The time-dependent voltage thus preferably comprises a voltage ramp that changes the voltage from a first voltage (the voltage on the dynamic, energy controlling electrode at the moment of ion extraction) to a second voltage. The range (i.e. magnitude) of the voltage ramp (difference between start (first) and end voltages) may be between100-1000V, preferably, 200-800V, more preferably 300-700V or 400-700V (e.g. a ramp with a magnitude of 500V or a ramp with a magnitude of 600V). Preferably, the magnitude of the voltage ramp should be similar to (in some embodiments substantially the same as) the magnitude of required energy correction, e.g. several hundred eV (such as 100-1000V etc.). The range or magnitude of the voltage ramp herein is defined as the range from the voltage at the point or moment of the ion extraction from the pulsed source (first voltage) to the end voltage (second voltage). If the voltage starts from ground, then it may be scanned through a higher overall range (when measured from before the ion extraction from the source), e.g. 1200V or more, however the start of the ramp in that case precedes the ion extraction from the ion source. Nevertheless, the range or magnitude of the ramp from the voltage at the point or moment of the ion extraction from the pulsed source (first voltage) to the end voltage preferably is 100-1000V, 200-800V, 300-700V or 400-700V as described. For example, an optimum end voltage to the ramp in one embodiment with a 4 kV flight energy, such as created by a 4 kV floating ion trap as ion source and downstream ground electrode(s), is +1240V, so the voltage scan, starting at the point of ion extraction from the source, can be, e.g. 690-1240V. Since with a suitable delay to the ion extraction it is possible to start at ground then the overall voltage scan (when measured from before the ion extraction from the source) can be from 0-1240 V. In another embodiment, where the ion trap is grounded and downstream electrode(s) is −4 KV, the two voltages at the start and end of the ramp would be 4 kV offset compared to the preceding embodiment, i.e. −3310V and −2760V respectively.
The rate of change of the time dependent voltage during the ramp may be from 0.01 to 100 V/ns (volts per nanosecond), preferably from 0.1 V/ns to 10 V/ns, more preferably from 0.5 V/ns to 5 V/ns, or especially from 1 V/ns to 5 V/ns. The first voltage at the beginning of the ramp may be ground potential, or a voltage up to 1000V. The second voltage at the end of the ramp may be a voltage greater than 500V, greater than 750V or more preferably greater than 1000V. Preferably, the first voltage is between 0-1000V, or 10-1000V (especially 100-1000V) and the second voltage is greater than 1000V (for example between 1000-2000V, or 1000-1500V).

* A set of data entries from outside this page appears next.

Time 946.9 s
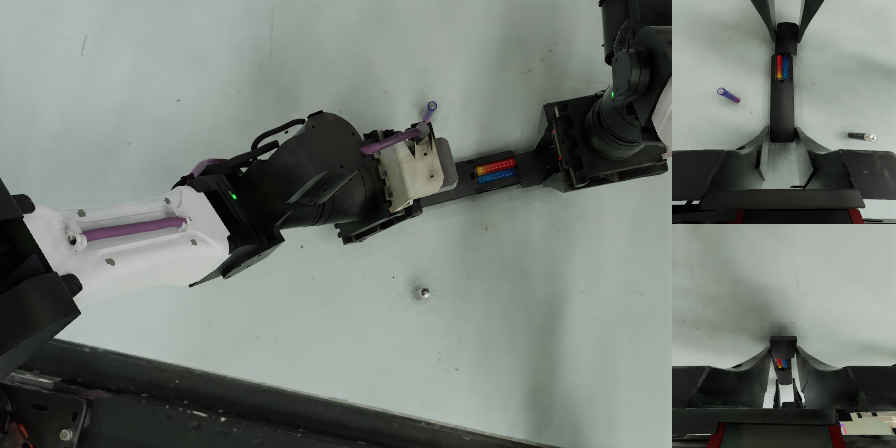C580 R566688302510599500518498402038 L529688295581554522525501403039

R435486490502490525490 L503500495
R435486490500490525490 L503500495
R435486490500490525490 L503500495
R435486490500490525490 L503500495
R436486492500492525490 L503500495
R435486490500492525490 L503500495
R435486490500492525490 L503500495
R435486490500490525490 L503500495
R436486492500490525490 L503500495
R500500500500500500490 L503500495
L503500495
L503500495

After the voltage ramp has reached the second value, the voltage applied to the energy controlling electrode is maintained at the second value (e.g. >500V, or preferably >1000V). The correcting electrode preferably serves an additional purpose of shaping the extracted ion beam.
It some embodiments, the pulsed extraction voltage applied to the pulsed ion source may cause a noticeable ripple or ringing on the energy throughout the mass range. It is possible that further ringing may be caused from other parts of the electronic design (residual RF for example). Typically, such ringing will have an oscillation period similar to the rise time of the extraction pulse (100 s of ns) and generally decay over several oscillations. In certain embodiments, therefore, such ringing effects may be corrected by applying a ripple or oscillation voltage to the energy controlling electrode assembly (i.e. superimposed on the voltage ramp), wherein typically only a few oscillations are needed to be applied.
In certain advantageous embodiments, the energy control of the ions does not need to be accomplished all in one stage (i.e. in one stage of time and/or at one energy controlling electrode assembly). On the contrary, in some embodiments, several energy adjusting stages may be applied, e.g. at different times and/or on different energy controlling electrode assemblies.
A voltage controller is typically provided for controlling the time-dependent voltage(s) applied to the energy controlling electrode assembly from a power supply. The controller typically comprises a computer. The computer is preferably operable to execute a program that includes instructions for performing the method of mass spectrometry in accordance with the present invention. The program may be embodied in software or firmware.
The present invention will now be described in more detail by way of the following embodiments and with reference to the accompanying figures.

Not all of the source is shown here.